I dried off with a large beach towel and put on my clothes. I decided to wear blue jeans and a brand-new New York Yankees t-shirt. I didn't worry too much about keeping up appearances in those days. No fancy clothes for me. My face was a fright mask, so why bother? In fact, I was one of the ugliest people in Louisiana—which was really saying something. You should have seen the dogs walking around at the local Walmart. But being unattractive was liberating in a strange sort of way. I knew that I couldn't impress people in a million years. Therefore, I didn't even bother to try.
I got to the bus stop at the regular time. My friends smiled when they saw me.
Donald said, "You want to go out in the woods and smoke a cigarette?"
I said, "We might miss the bus?"
Horace said, "Who gives a shit? We could always walk if push comes to shove. It's only three miles away."
I said, "But we'll be late for the first day."
Horace said, "You sound like a school marm."

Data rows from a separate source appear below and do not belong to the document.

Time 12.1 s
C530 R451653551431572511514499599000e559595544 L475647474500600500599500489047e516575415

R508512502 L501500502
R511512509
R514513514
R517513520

I said, "What's a school marm?"
Donald said, "We aren't going to miss the bus. We still have another fifteen minutes before it arrives."
I said, "Why don't we just smoke here? What's the worst that could happen?"

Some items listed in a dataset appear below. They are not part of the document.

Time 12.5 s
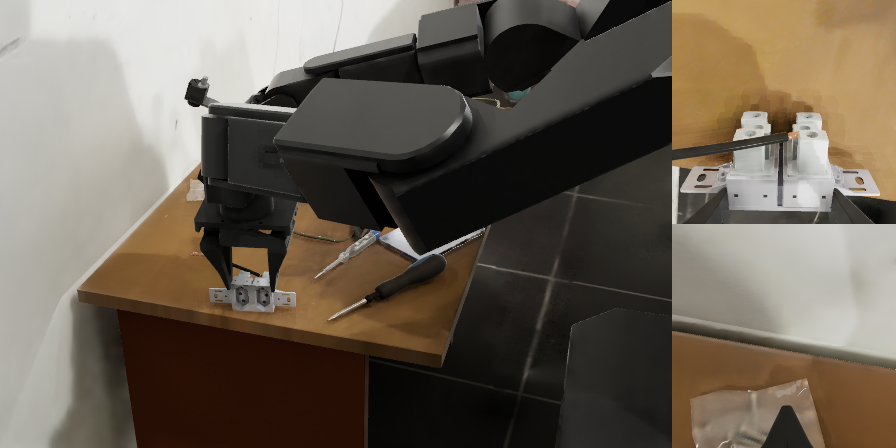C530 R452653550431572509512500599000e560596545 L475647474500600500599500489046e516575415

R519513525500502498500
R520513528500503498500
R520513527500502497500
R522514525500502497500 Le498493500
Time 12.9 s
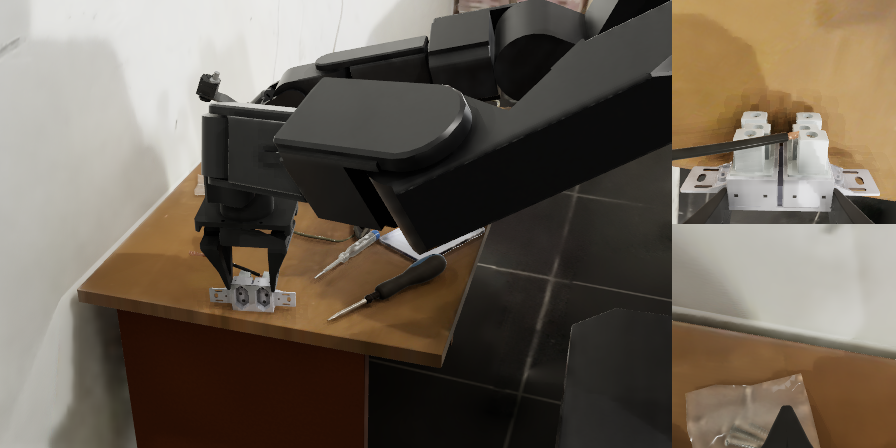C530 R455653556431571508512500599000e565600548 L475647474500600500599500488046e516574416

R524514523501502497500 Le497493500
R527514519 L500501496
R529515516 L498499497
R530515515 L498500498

It's funny. I had absolutely hated tobacco until my grandfather had turned me toward the drug with all his silly talk about testosterone. Now I was practically a chain smoker.
Horace said, "Are you fucking crazy? If we get caught, it's an automatic three detentions."
I threw my hands into the air in a sign of frustration. "OK. Let's go out into the woods like a group of retards in order to smoke our cigarettes. Fine with me."
Well, you guessed it. While we were puffing on our coffin nails, the bus sped by, and we were forced to hump it to our destination.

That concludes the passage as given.